HBase is NoSql Key-value database over HDFS. It is inspired from Google’s BigTable. HBase is consistent and partition tolerant.
Features
- Strongly consistent
- Linearly ( i.e. horizontally ) scalable : Add region server whenever you need.
- Columnar database
- Schema-less
- Built in recovery : It uses Write Ahead Log for recovery.
Data storage model
create ‘profiles’, ‘name’, ‘address’
In above command we are creating a table profiles with two column families name and address.
Column family : Physical divide of data in any table. Data of any column family is stored in one file and this file is called HFile . Column family can only be updated or added after disabling table. That is any change in column family can be treated as schema change of table and needs downtime.
Qualifier (i.e. column ): Logical divide of data inside a column family. You can add qualifier at runtime that is in put command.
For e.g.
put ‘profiles’ , ‘K1’ , ‘name:first’ , ‘mahendra’
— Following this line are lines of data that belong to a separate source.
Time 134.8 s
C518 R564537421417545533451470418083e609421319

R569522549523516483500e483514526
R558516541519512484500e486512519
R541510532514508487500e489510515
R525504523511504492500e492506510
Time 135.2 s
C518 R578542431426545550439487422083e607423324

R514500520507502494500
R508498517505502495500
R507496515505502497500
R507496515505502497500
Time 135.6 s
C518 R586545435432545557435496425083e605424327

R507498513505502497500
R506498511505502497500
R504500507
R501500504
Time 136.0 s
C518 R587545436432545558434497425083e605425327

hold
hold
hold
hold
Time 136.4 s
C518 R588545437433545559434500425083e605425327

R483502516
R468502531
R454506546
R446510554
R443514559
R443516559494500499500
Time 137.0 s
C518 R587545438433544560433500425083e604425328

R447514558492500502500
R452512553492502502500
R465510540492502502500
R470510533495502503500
put ‘profiles’ , ‘K1’ , ‘name:middle’ , ‘Singh’
put ‘profiles’ , ‘K1’ , ‘name:last’ , ‘Dhoni’
Here first, middle , last are qualifier under name Column family.
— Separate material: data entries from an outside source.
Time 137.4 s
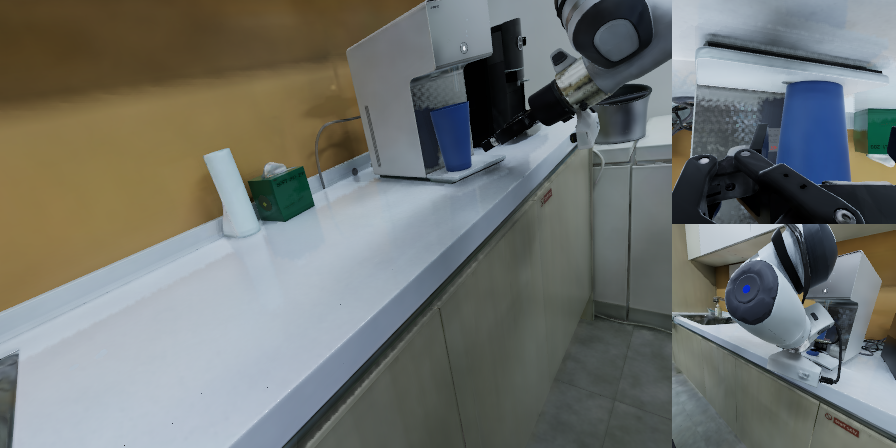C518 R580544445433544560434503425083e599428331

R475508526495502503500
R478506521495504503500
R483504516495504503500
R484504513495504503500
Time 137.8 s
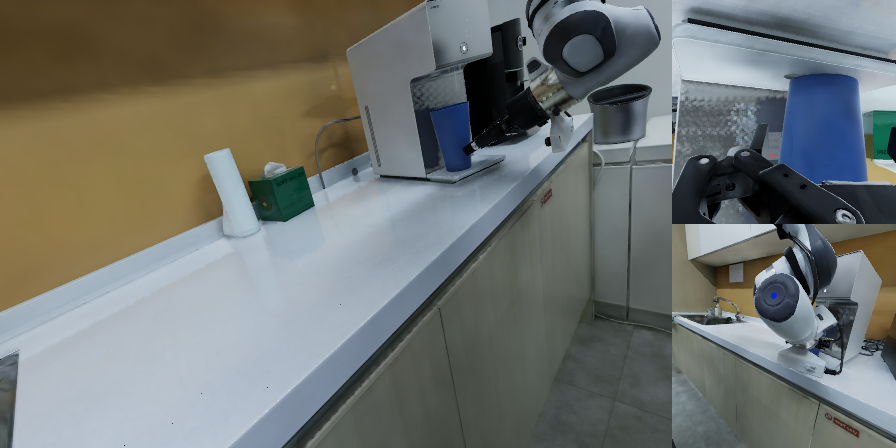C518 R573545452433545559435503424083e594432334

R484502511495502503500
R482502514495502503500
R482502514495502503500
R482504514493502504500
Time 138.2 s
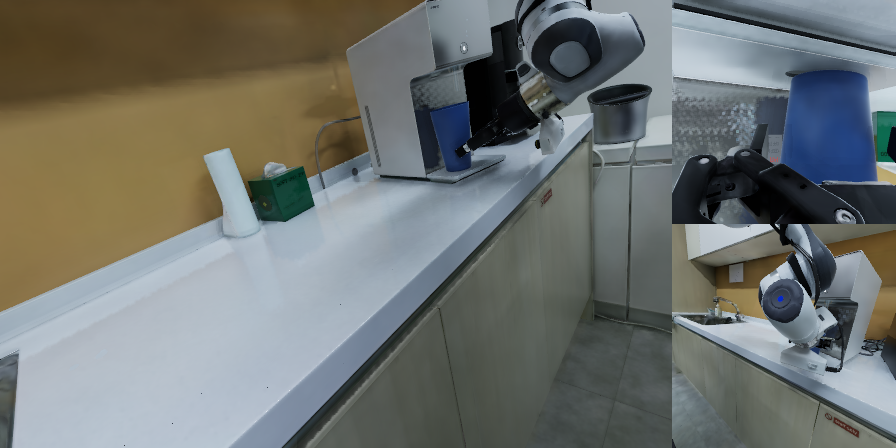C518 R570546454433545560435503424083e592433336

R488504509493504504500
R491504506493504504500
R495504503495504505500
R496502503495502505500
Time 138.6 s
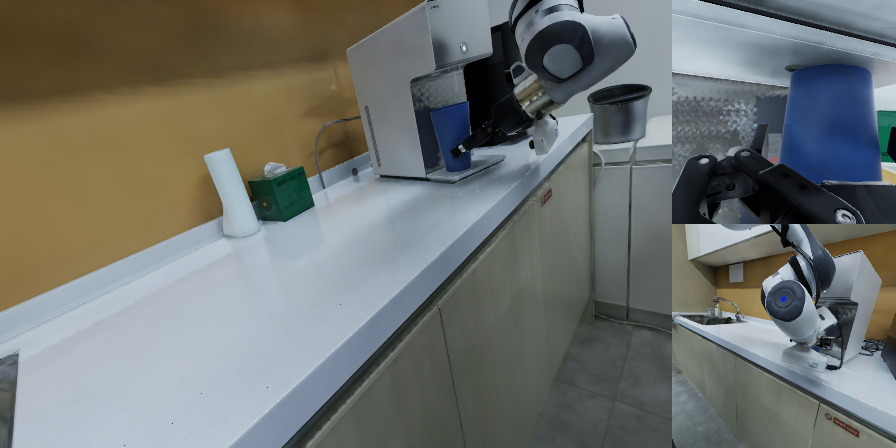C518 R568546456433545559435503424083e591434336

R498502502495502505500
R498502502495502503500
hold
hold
So data will stored as follows ( it’s just representation ) in HFile of name column family
K1#name:first#mahendra
K1#name:middle#Singh
K1#name:last#Dhoni
Similarly for address there will be seperate HFile.
These HFiles for a range of row keys are grouped into a Region.
HBase Region : A region consists of all the rows between the start key and the end key which are assigned to that Region. And, those Regions which we assign to the nodes in the HBase Cluster, is what we call “Region Servers” ( region server are explained in later part ) . Data is sorted on row key.
default size = ( 256 MB this is configurable)
Data replication :
- First local copy on a region server.
- Two copies on other data nodes ( Out of which it keep one on same rack as of local node)
Namespaces in hbase
Namespace is logical grouping of tables. By default there are two namespace
hbase(main):002:0> list_namespace
NAMESPACE
default
hbase
When namespace is not specified in table creation then table goes to default namespace.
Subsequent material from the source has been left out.